Then I had a year of tough going. People in Oregon thought at the time that if you came from California you didn’t know anything. I got a job at a big cabinet shop, part of the paper mill in Salem. I ran into a lot of situations where I did things differently. Where I had to, I changed to their way. At the same time I built myself a shop and got all the equipment. It took about five years to really get going. Then I worked for myself and operated a cabinet shop. In addition to the shop, for twenty years I did property maintenance for a real estate company. Now I’m retired and I still work in my shop. I’m eighty-six and I still do things like make special moldings for antique houses and for people who are restoring stuff. I’m not as nimble in the fingers as I used to be, but I can hold a hammer, and I do what I want, when I want to. I enjoy it. I just can’t see myself not doing anything.
Herb Suerth Jr.
When the war was over I went back to Marquette University.

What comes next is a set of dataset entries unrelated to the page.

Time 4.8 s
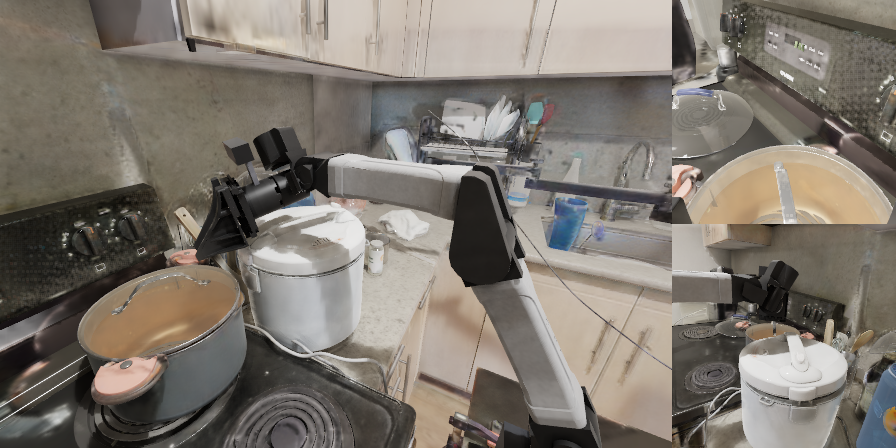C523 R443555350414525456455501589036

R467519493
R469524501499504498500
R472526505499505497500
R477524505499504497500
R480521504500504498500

I met Monna, the girl of my dreams, two nights before we started classes in September 1946. We dated off and on all the way through college. She was in nursing. I went back to engineering. For some years it was all homework and lab courses. We graduated from Marquette University in June 1950 and were married that October. We had nine kids and fifteen grandkids. Seven of our kids went to college, and one started his own business at eighteen. We lost our oldest son from complications due to cancer in August 2007.
I worked in the industrial and technical marketing field. I had a bent toward sales and marketing more than technical engineering. For about ten years I worked for GE and learned a lot there, then was in a number of different fields. I ended up as general manager of a large, privately held industrial laundry.
Roy Gates
Reentry to civilian life was good for the most part. I was still enjoying the libations we got from the Eagle’s Nest. Drinking grew into more of a habit for me as time went on. But for a job I did pretty well. I became a factory representative for a division of the Norton Company, a supplier of sandpaper, sanding belts, polishing products—stuff like that. I had a territory and was with them for a few years. Then I went to California and got into the collections business. I had a friend in the industry, and for a while had my own agency in Dallas, Texas. I did okay.
I was married three times, once for thirty years, but none worked out. Maybe it’s because I went to Texas A&M. At the time I went it was all-male, all-military—maybe that’s why I’ve never been too good with women [laughs].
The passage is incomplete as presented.